После Рима. Книга вторая. Anno Domini 430-800 | страница 26



<.. .> Нет у них разницы между домашним платьем и выходной одеждой; один раз одетая на тело туника грязного цвета снимает­ся или заменяется другой не раньше, чем она расползется в лох­мотья от долговременного гниения. Голову покрывают они кривы­ми шапками, свои обросшие волосами ноги — козьими шкурами; обувь, которую они не выделывают ни на какой колодке, затруд­няет их свободный шаг. Поэтому они не годятся для пешего сра­жения; зато они словно приросли к своим коням, выносливым, но безобразным на вид, и часто, сидя на них на женский манер, зани­маются своими обычными занятиями. День и ночь проводят они на коне, занимаются куплей и продажей, едят и пьют и, склонив­шись на крутую шею коня, засыпают и спят так крепко, что даже видят сны. Когда приходится им совещаться о серьезных делах, то и совещание они ведут, сидя на конях.

<.. .> Легкие и подвижные, они вдруг специально рассеивают­ся и, не выстраиваясь в боевую линию, нападают то там, то здесь, производя страшное убийство. Вследствие их чрезвычайной бы­строты никогда не приходилось видеть, чтобы они штурмова­ли укрепление или грабили вражеский лагерь. Они заслуживают того, чтобы признать их отменными воителями, потому что из­дали ведут бой стрелами, снабженными искусно сработанными наконечниками из кости, а сойдясь врукопашную с неприятелем, бьются с беззаветной отвагой мечами и, уклоняясь сами от уда­ра, набрасывают на врага аркан, чтобы лишить его возможности усидеть на коне или уйти пешком»[5].
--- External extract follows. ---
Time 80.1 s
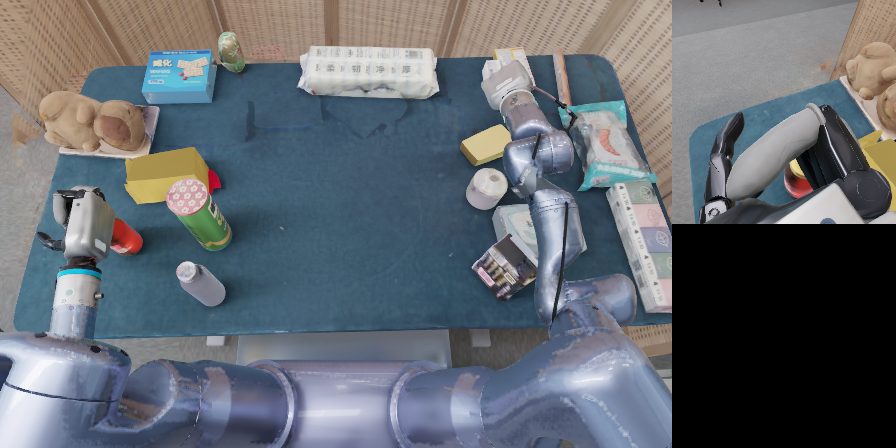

Римский историк, перемешав быль и небылицы, познакомил нас одним из первых примеров воздействия «связей с обществен­ностью» — оружия массового поражения, которое безо всяких ос­нований считается изобретением Нового времени. Гунны умело пользовались тем, что их жуткая слава неслась, опережая войско, и подавляла волю их противников к сопротивлению настолько, что они часто даже не решались поднять оружие на свою защиту.

Так была заложена основа западноевропейского политического мифа о «восточной угрозе». Не Аларих, не Атаульф и не Гейзерих, подрубившие корни Римской империи, а именно Аттила стал чер­ной легендой Запада, наводившей ужас на многие поколения и во­шедшей в фольклор. В «Песни о Нибелунгах» жена гуннского во­ждя Ильдико превратилась в Кримхильду, а сам Аттила в Этцеля.

Впрочем, если от фольклора и, чего греха таить, пропаганды в стиле «исторической политики» перейти к фактам, «гуннский миф» развеивается как туман. В 430-440-х годах гунны прямо или косвенно участвуют во внутриполитической борьбе и усобицах Западной империи, но лишь как послушный инструмент, как на­емники. Если они и действуют самостоятельно, то в строгом со­ответствии с «пожеланиями» правительства Равенны и Рима. Ат­тила изменил всё.